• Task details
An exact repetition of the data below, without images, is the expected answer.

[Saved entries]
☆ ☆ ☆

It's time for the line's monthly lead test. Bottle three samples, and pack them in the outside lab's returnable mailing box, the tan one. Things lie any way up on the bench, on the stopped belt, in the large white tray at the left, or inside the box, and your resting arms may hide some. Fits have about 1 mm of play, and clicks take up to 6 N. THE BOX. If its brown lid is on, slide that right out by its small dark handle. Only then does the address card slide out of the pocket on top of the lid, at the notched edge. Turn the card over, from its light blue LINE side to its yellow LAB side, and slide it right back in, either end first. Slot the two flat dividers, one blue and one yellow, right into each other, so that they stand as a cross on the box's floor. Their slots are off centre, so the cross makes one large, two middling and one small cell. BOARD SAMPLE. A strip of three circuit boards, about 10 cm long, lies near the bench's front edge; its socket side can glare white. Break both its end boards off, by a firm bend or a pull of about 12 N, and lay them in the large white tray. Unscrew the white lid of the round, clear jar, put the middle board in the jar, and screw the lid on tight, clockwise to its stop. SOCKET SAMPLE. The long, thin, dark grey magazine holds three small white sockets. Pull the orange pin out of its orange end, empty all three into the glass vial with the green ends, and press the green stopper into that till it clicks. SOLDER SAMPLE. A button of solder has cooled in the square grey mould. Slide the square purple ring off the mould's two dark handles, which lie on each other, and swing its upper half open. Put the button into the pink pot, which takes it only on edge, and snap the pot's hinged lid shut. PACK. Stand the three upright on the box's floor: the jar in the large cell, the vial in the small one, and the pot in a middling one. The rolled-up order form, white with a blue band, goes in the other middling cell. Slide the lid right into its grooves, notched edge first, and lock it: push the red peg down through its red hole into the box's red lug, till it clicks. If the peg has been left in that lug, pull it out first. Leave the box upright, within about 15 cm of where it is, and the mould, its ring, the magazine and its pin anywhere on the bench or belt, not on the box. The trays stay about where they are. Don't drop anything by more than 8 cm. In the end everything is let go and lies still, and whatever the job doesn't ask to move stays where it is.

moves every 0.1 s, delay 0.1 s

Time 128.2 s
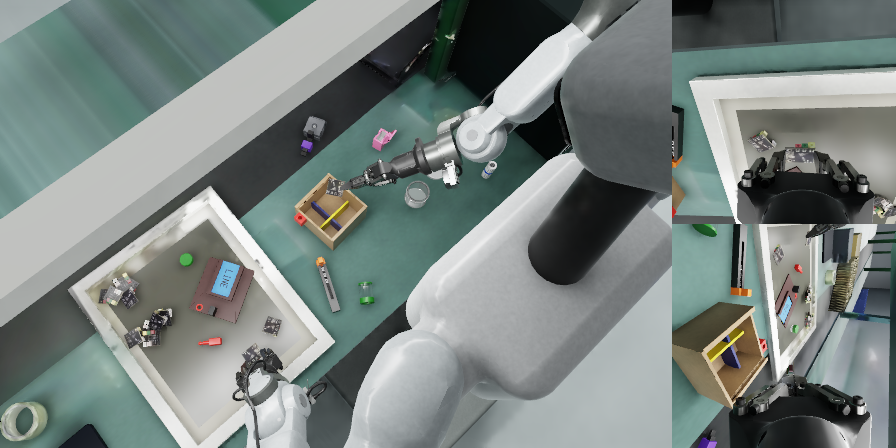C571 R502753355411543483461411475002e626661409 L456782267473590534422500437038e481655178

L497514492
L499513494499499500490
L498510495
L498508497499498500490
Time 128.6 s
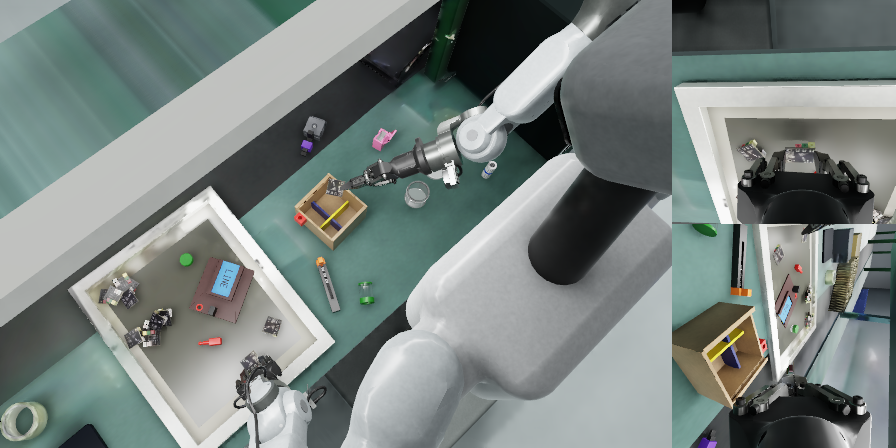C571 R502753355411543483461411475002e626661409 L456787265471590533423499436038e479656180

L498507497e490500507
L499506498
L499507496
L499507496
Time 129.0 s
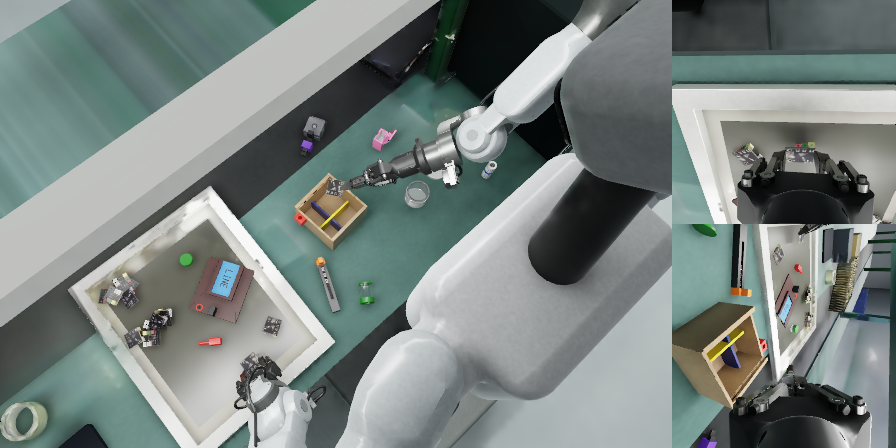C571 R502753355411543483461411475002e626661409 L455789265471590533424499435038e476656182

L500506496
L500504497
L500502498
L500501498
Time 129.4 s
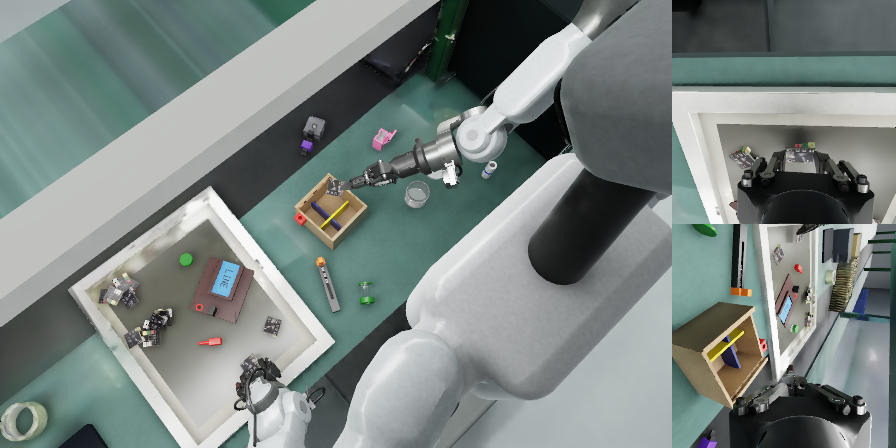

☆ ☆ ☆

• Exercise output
It's time for the line's monthly lead test. Bottle three samples, and pack them in the outside lab's returnable mailing box, the tan one. Things lie any way up on the bench, on the stopped belt, in the large white tray at the left, or inside the box, and your resting arms may hide some. Fits have about 1 mm of play, and clicks take up to 6 N. THE BOX. If its brown lid is on, slide that right out by its small dark handle. Only then does the address card slide out of the pocket on top of the lid, at the notched edge. Turn the card over, from its light blue LINE side to its yellow LAB side, and slide it right back in, either end first. Slot the two flat dividers, one blue and one yellow, right into each other, so that they stand as a cross on the box's floor. Their slots are off centre, so the cross makes one large, two middling and one small cell. BOARD SAMPLE. A strip of three circuit boards, about 10 cm long, lies near the bench's front edge; its socket side can glare white. Break both its end boards off, by a firm bend or a pull of about 12 N, and lay them in the large white tray. Unscrew the white lid of the round, clear jar, put the middle board in the jar, and screw the lid on tight, clockwise to its stop. SOCKET SAMPLE. The long, thin, dark grey magazine holds three small white sockets. Pull the orange pin out of its orange end, empty all three into the glass vial with the green ends, and press the green stopper into that till it clicks. SOLDER SAMPLE. A button of solder has cooled in the square grey mould. Slide the square purple ring off the mould's two dark handles, which lie on each other, and swing its upper half open. Put the button into the pink pot, which takes it only on edge, and snap the pot's hinged lid shut. PACK. Stand the three upright on the box's floor: the jar in the large cell, the vial in the small one, and the pot in a middling one. The rolled-up order form, white with a blue band, goes in the other middling cell. Slide the lid right into its grooves, notched edge first, and lock it: push the red peg down through its red hole into the box's red lug, till it clicks. If the peg has been left in that lug, pull it out first. Leave the box upright, within about 15 cm of where it is, and the mould, its ring, the magazine and its pin anywhere on the bench or belt, not on the box. The trays stay about where they are. Don't drop anything by more than 8 cm. In the end everything is let go and lies still, and whatever the job doesn't ask to move stays where it is.

moves every 0.1 s, delay 0.1 s

Time 128.2 s
C571 R502753355411543483461411475002e626661409 L456782267473590534422500437038e481655178

L497514492
L499513494499499500490
L498510495
L498508497499498500490
Time 128.6 s
C571 R502753355411543483461411475002e626661409 L456787265471590533423499436038e479656180

L498507497e490500507
L499506498
L499507496
L499507496
Time 129.0 s
C571 R502753355411543483461411475002e626661409 L455789265471590533424499435038e476656182

L500506496
L500504497
L500502498
L500501498
Time 129.4 s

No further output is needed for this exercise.